[Gluster-devel] Suggestions

Wed Jun 8 14:02:27 UTC 2011

On Wed, 2011-06-08 at 12:34 +0100, Gordan Bobic wrote:
> Hans K. Rosbach wrote:
> 
> > -SCTP support, this might not be a silver bullet but it feels
> [...]
> 
> >  Features that might need glusterfs code changes:
> [...]
> >   -Multihoming (failover when one nic dies)
> 
> How is this different to what can be achieved (probably much more 
> cleanly) with NIC bonding?

NIC bonding is nice for a small network, but routed networks might
have advantages from this. This is not something I feel that I need,
but I am sure it would be an advantage for some other users.

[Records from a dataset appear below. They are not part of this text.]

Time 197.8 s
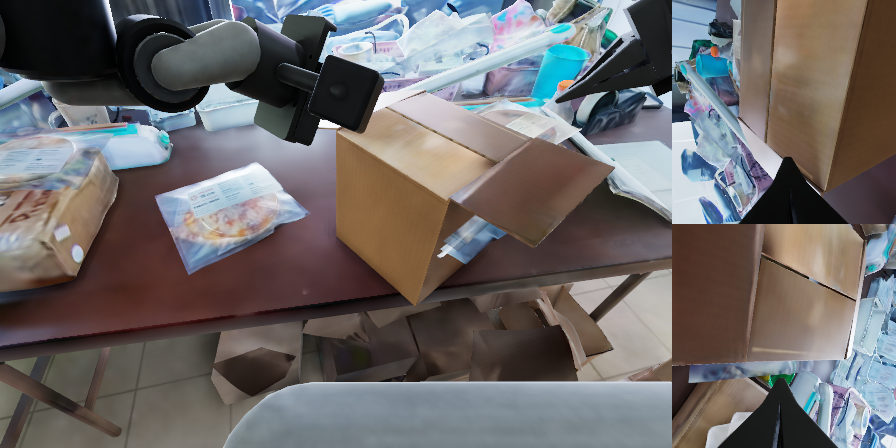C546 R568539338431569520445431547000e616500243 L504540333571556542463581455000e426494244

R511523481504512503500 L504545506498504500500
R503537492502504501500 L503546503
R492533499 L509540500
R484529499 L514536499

This could
possibly be of help in geo-replication setups for example.

> [...]
> > -Ability to have the storage nodes autosync themselves.
> >  In our setup the normal nodes have 2x1Gbit connections while the
> >  storage boxes have 2x10Gbit connections, so having the storage
> >  boxes use their own bandwidth and resources to sync would be nice.
> 
> Sounds like you want server-side rather than client-side replication. 
> You could do this by using afr/replicate on the servers, and export via 
> NFS to the clients. Have failover handled as for any normal NFS server.

We have considered this, and might decide to go down this route
eventually, however it seems strange that this can not also be done
using the native client.

The fact that each client writes to both servers is fine, but the
fact that the clients needs to do the re-sync work whenever the
storage nodes are out of sync (one of them rebooted for example)
seems strange and feels very unreliable especially since this is
a manual operation.

> > -An ability for the clients to subscribe to metadata updates for
> >  a specific directory would also be nice, so that it can cache that
> >  folders stats while working there and still know that it will not
> >  miss any changes. This would perhaps increase overhead in large
> >  clusters but could improve performance by a lot in clusters where
> >  several nodes work in the same folder (mail spool folder for example).
> 
> You have a shared mail spool on your nodes? How do you avoid race 
> conditions on deferred mail?

Several nodes can deliver mails to the spool folder, and dedicated queue
runners will pick them up and deliver them to local and/or remote hosts.
I am not certain what race conditions you are referring to, but locking
should make sure no more than one queue runner touches the file at one
time. Am I missing something?

-HK